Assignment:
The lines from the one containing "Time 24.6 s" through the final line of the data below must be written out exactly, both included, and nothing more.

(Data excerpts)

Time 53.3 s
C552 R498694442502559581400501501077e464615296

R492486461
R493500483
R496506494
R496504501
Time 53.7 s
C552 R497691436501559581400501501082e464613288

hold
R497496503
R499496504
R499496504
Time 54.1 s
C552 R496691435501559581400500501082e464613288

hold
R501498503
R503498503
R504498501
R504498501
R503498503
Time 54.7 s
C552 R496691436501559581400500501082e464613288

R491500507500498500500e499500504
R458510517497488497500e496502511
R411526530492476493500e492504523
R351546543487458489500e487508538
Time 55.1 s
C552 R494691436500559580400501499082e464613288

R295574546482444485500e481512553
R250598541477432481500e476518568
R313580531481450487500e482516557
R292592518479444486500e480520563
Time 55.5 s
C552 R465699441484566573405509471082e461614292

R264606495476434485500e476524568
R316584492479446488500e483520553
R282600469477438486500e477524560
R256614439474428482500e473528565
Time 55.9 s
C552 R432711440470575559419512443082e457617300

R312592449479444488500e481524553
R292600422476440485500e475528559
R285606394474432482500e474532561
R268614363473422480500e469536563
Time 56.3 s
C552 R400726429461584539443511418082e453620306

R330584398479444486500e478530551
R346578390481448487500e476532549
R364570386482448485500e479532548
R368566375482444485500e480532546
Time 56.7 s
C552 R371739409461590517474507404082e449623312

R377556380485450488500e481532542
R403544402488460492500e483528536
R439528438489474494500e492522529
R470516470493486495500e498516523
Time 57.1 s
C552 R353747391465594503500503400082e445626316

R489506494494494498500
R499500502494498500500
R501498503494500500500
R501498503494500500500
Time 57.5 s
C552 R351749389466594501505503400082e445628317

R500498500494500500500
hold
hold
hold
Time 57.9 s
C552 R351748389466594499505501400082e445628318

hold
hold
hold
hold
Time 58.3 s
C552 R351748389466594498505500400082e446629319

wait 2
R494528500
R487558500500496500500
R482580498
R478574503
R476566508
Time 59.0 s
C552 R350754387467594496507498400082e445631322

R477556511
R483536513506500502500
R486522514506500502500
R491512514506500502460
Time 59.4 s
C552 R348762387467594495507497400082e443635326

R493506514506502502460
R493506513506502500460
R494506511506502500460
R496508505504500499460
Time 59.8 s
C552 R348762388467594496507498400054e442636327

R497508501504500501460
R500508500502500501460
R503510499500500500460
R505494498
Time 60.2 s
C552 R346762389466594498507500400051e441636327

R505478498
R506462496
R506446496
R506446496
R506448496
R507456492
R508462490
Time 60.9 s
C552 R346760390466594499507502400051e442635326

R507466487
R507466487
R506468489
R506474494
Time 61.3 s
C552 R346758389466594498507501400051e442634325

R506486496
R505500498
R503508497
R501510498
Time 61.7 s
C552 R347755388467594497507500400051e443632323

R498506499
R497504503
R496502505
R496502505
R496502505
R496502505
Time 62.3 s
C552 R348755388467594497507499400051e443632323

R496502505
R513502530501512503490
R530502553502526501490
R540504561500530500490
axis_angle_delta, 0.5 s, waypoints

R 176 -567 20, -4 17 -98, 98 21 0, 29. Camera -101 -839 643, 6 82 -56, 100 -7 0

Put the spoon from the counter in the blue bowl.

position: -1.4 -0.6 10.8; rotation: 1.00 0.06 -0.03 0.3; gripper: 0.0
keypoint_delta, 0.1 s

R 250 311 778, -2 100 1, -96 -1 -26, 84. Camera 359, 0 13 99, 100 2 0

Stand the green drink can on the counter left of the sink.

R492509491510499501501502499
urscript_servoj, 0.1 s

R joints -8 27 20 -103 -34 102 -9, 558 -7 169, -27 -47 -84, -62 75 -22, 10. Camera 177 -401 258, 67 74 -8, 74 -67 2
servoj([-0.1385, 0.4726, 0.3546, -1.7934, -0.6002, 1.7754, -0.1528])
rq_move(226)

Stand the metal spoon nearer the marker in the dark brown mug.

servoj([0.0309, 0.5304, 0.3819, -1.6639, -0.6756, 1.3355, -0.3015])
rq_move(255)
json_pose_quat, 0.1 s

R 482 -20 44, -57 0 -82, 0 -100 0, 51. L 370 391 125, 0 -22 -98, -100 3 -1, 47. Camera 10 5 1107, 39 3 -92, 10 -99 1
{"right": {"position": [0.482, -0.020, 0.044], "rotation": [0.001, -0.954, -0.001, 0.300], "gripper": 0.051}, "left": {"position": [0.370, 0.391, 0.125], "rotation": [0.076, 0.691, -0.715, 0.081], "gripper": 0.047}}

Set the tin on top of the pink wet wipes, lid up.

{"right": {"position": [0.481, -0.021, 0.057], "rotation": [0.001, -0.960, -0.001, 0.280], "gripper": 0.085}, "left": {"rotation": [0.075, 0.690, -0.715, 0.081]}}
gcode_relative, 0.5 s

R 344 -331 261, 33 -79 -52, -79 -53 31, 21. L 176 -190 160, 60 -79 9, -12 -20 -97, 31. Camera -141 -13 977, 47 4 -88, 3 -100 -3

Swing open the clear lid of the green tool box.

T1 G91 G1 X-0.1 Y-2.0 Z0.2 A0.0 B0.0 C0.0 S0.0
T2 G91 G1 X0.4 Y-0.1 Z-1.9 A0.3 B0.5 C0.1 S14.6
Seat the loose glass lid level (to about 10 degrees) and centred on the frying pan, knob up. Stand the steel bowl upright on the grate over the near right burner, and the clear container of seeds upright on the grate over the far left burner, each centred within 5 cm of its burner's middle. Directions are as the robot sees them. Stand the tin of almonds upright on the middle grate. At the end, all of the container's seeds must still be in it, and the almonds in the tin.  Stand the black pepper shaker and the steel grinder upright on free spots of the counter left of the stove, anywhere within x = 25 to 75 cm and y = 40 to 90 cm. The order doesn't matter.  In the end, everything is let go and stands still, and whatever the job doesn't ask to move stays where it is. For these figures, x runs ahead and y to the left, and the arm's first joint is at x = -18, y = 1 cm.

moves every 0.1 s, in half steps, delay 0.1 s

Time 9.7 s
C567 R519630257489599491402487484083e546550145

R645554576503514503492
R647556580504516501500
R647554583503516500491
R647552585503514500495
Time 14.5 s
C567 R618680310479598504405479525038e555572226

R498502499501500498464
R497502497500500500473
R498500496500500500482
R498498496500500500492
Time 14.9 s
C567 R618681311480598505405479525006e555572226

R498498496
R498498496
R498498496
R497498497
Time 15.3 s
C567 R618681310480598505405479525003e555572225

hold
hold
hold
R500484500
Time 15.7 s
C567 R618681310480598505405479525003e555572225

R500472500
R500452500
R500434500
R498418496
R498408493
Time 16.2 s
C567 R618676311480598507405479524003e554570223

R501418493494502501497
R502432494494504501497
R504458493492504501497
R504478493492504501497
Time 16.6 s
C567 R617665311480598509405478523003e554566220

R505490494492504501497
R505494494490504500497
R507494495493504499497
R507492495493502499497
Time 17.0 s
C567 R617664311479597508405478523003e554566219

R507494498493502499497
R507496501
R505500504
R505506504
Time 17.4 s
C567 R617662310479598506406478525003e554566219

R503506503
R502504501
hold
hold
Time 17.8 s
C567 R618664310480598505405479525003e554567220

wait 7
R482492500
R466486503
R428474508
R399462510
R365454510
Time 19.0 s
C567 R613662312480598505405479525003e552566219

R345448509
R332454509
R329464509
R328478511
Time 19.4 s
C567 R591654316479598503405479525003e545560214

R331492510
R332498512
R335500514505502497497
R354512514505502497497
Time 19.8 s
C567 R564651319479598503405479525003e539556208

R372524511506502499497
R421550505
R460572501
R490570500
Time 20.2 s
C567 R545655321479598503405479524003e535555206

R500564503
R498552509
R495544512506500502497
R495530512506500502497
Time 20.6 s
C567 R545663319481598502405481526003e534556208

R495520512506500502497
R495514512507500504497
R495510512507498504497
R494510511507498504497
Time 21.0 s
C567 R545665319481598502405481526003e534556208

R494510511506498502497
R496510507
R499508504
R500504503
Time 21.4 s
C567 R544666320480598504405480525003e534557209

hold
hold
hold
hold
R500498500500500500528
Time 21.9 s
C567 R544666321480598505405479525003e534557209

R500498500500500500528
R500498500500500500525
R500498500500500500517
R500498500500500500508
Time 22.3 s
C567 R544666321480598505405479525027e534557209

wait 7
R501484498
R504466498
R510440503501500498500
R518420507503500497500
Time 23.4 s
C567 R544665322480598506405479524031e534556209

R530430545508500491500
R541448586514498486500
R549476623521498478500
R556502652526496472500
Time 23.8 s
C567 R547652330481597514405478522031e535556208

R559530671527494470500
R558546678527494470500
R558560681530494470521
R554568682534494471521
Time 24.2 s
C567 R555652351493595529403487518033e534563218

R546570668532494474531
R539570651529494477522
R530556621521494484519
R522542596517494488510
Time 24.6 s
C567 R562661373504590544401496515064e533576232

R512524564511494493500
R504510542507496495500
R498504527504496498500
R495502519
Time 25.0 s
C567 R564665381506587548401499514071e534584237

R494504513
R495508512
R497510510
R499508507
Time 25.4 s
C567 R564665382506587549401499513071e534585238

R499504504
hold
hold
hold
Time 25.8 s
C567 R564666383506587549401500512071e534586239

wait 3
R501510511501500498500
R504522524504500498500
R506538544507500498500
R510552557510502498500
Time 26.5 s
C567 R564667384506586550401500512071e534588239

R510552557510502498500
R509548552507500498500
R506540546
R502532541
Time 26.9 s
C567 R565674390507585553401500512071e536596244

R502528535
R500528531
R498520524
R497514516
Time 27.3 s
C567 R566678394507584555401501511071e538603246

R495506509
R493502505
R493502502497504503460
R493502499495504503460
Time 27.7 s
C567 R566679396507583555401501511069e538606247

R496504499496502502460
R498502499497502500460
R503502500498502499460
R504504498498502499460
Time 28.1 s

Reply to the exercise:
Time 24.6 s
C567 R562661373504590544401496515064e533576232

R512524564511494493500
R504510542507496495500
R498504527504496498500
R495502519
Time 25.0 s
C567 R564665381506587548401499514071e534584237

R494504513
R495508512
R497510510
R499508507
Time 25.4 s
C567 R564665382506587549401499513071e534585238

R499504504
hold
hold
hold
Time 25.8 s
C567 R564666383506587549401500512071e534586239

wait 3
R501510511501500498500
R504522524504500498500
R506538544507500498500
R510552557510502498500
Time 26.5 s
C567 R564667384506586550401500512071e534588239

R510552557510502498500
R509548552507500498500
R506540546
R502532541
Time 26.9 s
C567 R565674390507585553401500512071e536596244

R502528535
R500528531
R498520524
R497514516
Time 27.3 s
C567 R566678394507584555401501511071e538603246

R495506509
R493502505
R493502502497504503460
R493502499495504503460
Time 27.7 s
C567 R566679396507583555401501511069e538606247

R496504499496502502460
R498502499497502500460
R503502500498502499460
R504504498498502499460
Time 28.1 s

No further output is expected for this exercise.